Voorzichtig doet Joona de deur open en kijkt de donkere ruimte in. Honderden vliegen zoemen in de lucht. Overal op de glanzend afgesleten vloerplanken zitten bloedige sporen van hondenpoten. Zonder naar binnen te gaan verplaatst Joona zich zijwaarts om voorbij de gemetselde stookplaats te kunnen kijken.
De achterkant van een mobiele telefoon glinstert naast een spoor van uitgesmeerd bloed.
Als Joona door de deuropening naar binnen leunt, klinkt het gezoem van de vliegen luider. Een vrouw van een jaar of vijftig ligt met open mond op haar rug in een bloedplas. Ze draagt een spijkerbroek, roze sokken en een grijs vest. De vrouw heeft duidelijk geprobeerd weg te schuiven, maar de hele bovenkant van haar gezicht en hoofd is verbrijzeld.
22
Pia Abrahamsson merkt dat ze wat te hard rijdt.
Ze had erop gerekend eerder weg te kunnen, maar de vergadering van predikanten in Östersund liep uit.

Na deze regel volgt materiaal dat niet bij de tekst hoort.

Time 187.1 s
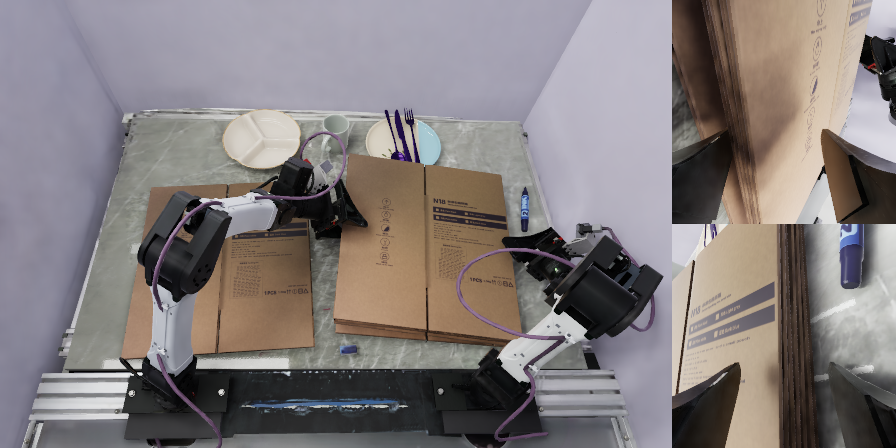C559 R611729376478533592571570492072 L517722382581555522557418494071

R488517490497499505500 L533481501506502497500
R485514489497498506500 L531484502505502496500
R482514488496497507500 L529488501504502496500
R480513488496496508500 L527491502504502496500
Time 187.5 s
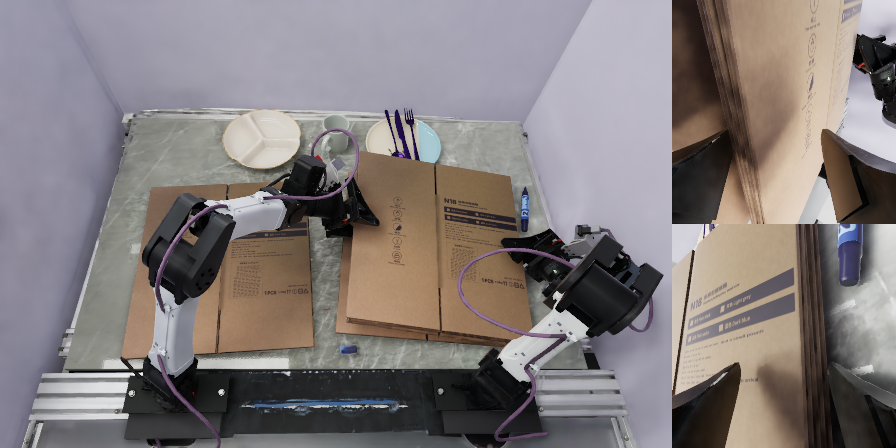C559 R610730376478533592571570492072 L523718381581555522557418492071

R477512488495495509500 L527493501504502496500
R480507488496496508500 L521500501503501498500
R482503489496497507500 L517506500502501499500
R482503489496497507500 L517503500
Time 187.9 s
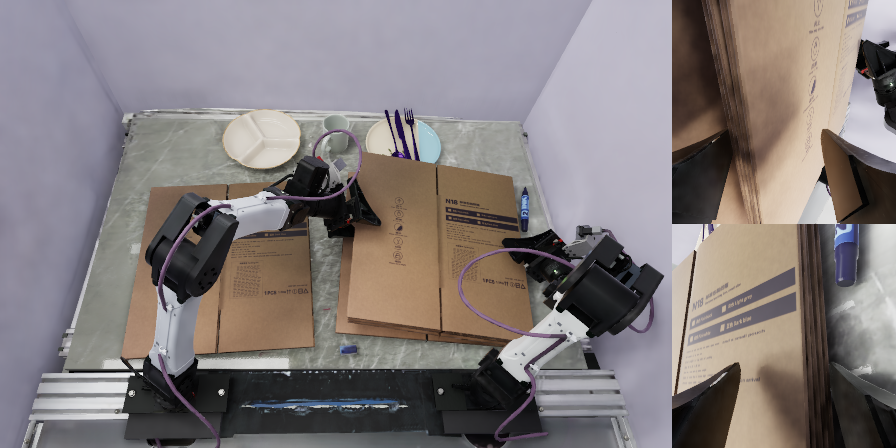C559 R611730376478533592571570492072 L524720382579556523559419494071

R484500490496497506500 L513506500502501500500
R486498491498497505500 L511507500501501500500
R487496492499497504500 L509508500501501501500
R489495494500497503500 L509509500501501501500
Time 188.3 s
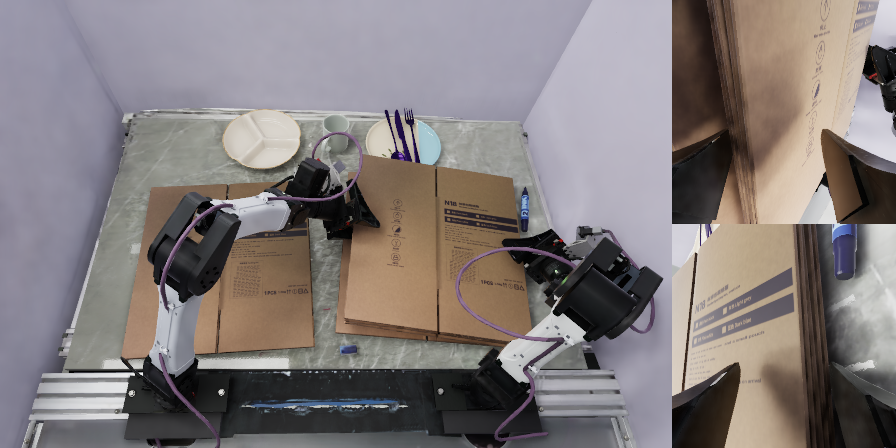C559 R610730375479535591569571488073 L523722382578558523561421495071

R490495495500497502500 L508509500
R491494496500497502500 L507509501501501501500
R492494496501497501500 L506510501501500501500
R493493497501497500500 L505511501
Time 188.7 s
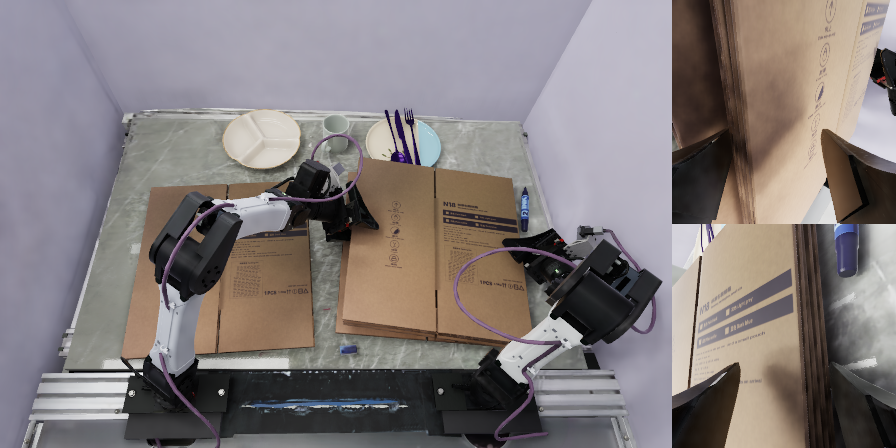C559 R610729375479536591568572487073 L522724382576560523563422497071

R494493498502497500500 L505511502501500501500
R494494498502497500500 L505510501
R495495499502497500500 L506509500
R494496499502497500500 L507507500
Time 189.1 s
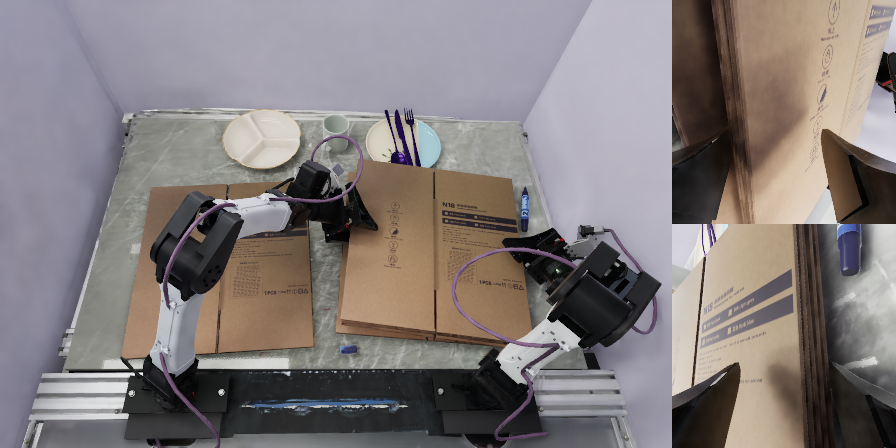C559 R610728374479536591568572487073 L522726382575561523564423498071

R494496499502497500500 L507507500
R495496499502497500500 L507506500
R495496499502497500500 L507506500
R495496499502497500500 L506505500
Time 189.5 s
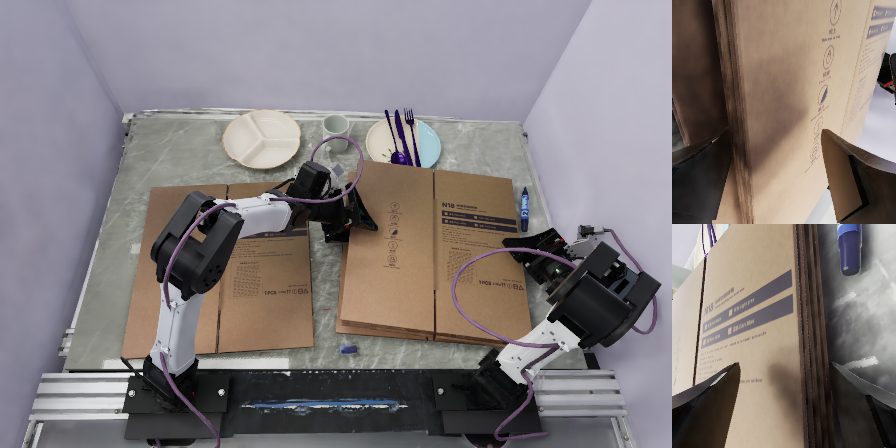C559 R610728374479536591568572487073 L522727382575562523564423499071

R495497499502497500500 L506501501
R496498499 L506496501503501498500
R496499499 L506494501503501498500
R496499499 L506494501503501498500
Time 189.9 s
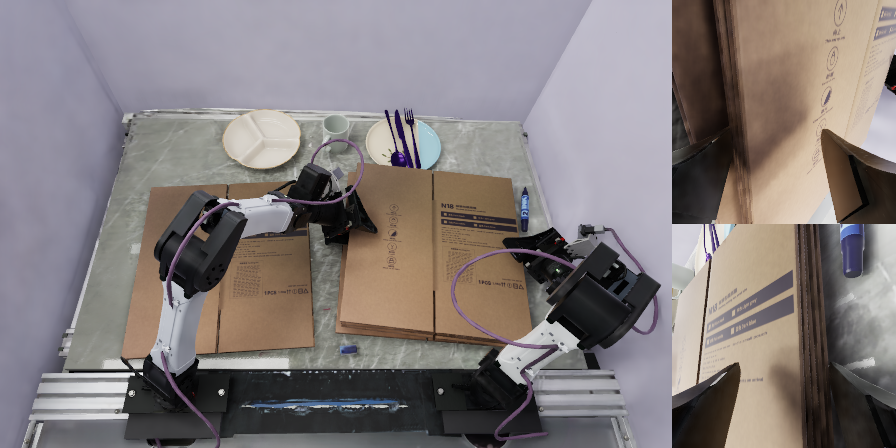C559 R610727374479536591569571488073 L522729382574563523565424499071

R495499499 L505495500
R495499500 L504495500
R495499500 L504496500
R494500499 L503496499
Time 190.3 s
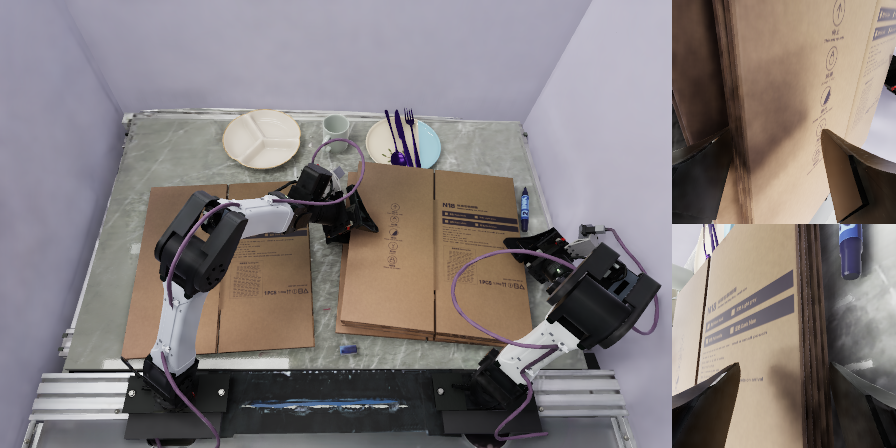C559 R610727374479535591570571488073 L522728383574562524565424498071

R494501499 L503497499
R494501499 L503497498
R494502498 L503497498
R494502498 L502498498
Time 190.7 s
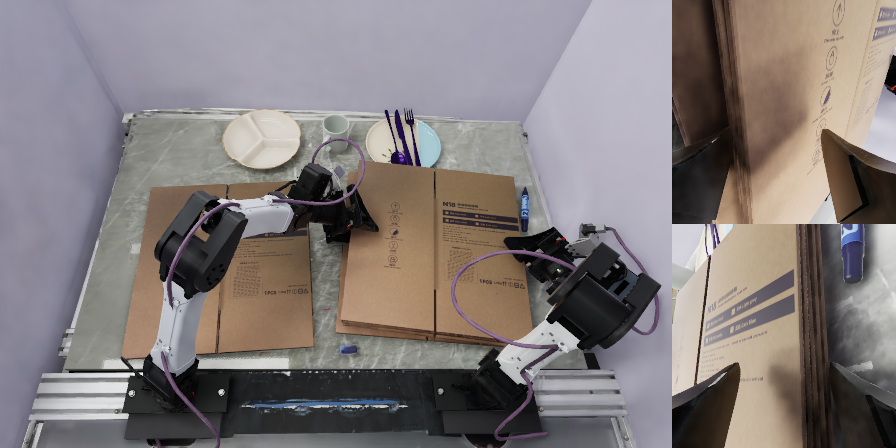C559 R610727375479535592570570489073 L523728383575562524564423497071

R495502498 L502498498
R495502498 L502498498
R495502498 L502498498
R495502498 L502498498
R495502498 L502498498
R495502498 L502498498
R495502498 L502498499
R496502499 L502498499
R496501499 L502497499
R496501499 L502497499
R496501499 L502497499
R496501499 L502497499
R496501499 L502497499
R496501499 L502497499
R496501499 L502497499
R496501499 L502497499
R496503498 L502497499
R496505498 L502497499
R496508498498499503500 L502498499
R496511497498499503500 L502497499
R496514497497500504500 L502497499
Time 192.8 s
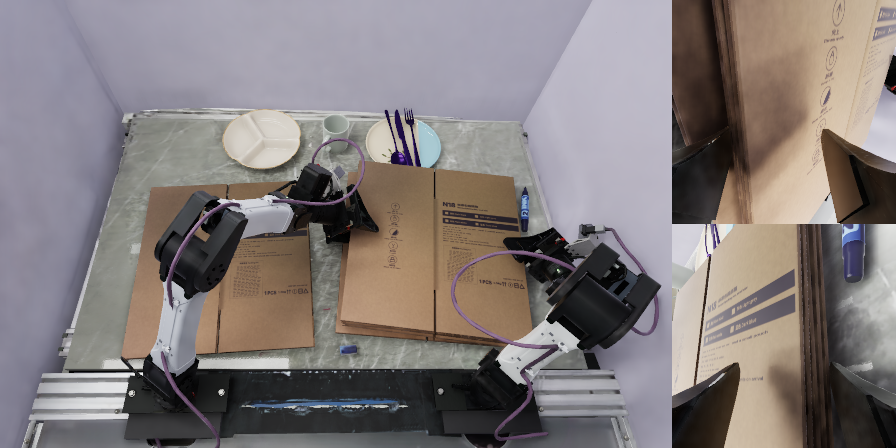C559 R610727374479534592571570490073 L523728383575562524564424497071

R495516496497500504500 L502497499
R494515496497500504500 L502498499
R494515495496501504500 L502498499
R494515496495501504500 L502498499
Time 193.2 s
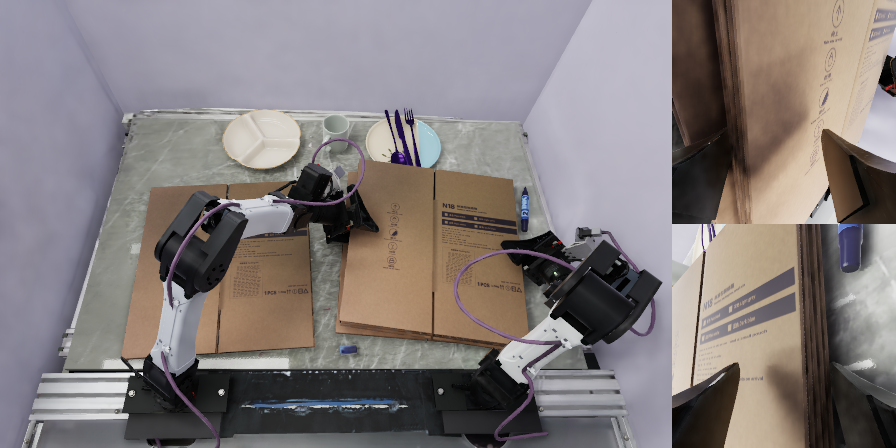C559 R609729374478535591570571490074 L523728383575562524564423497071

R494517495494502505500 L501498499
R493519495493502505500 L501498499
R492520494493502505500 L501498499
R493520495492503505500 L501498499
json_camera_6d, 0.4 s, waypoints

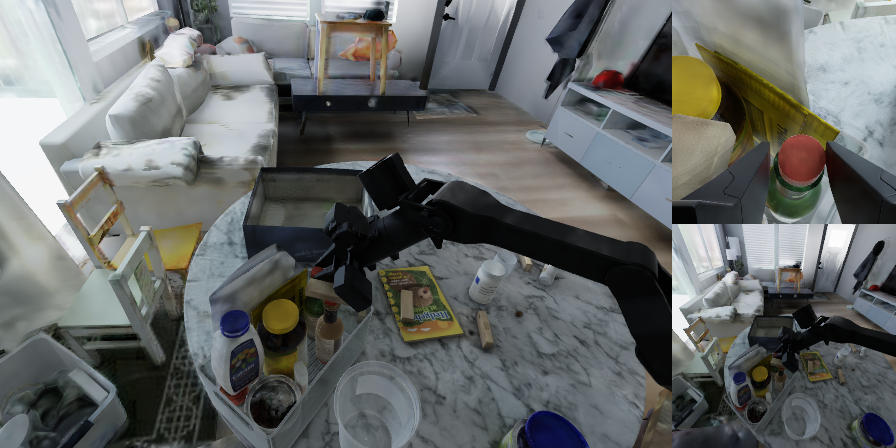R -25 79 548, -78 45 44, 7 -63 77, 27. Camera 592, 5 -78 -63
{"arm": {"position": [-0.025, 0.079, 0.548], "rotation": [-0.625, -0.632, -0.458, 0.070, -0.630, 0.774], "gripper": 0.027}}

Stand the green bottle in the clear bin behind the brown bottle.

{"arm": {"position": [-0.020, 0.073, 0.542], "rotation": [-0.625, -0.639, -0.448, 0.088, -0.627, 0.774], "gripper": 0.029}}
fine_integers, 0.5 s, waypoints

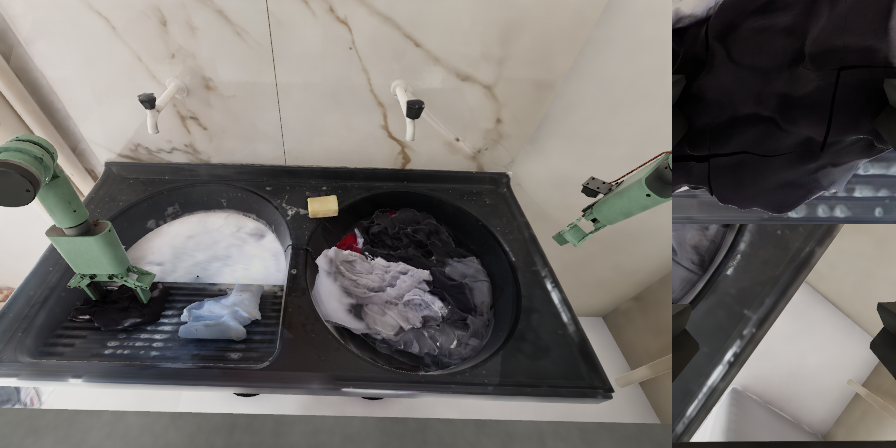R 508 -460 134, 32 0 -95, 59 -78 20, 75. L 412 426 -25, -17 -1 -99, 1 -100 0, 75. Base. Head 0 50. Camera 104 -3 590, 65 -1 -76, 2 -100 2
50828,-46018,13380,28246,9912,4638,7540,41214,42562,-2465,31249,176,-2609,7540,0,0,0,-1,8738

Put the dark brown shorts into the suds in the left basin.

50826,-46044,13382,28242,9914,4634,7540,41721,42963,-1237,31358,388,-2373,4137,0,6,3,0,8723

Pia kijkt in de achteruitkijkspiegel naar haar zoon. Zijn hoofd hangt een beetje naar voren. Zijn ogen zijn gesloten achter zijn bril. De ochtendzon flikkert tussen de bomen en op zijn rustige gezichtje.
Ze mindert snelheid tot tachtig kilometer per uur, hoewel de weg kaarsrecht door het sparrenbos loopt.
Het is spookachtig stil op de wegen.
Twintig minuten geleden kwam haar een vrachtwagen met boomstammen tegemoet, maar daarna heeft ze geen enkel voertuig meer gezien.
Ze knijpt haar ogen tot spleetjes om goed te kunnen zien.
De wildafrastering schiet monotoon voorbij.
De mens moet het bangste dier ter wereld zijn, denkt ze.
In dit land staat achtduizend kilometer wildafrastering. Niet om de dieren te beschermen, maar om de mensen te beschermen. Door deze zee van bossen lopen smalle wegen die aan beide kanten zijn afgezet met hoge hekken.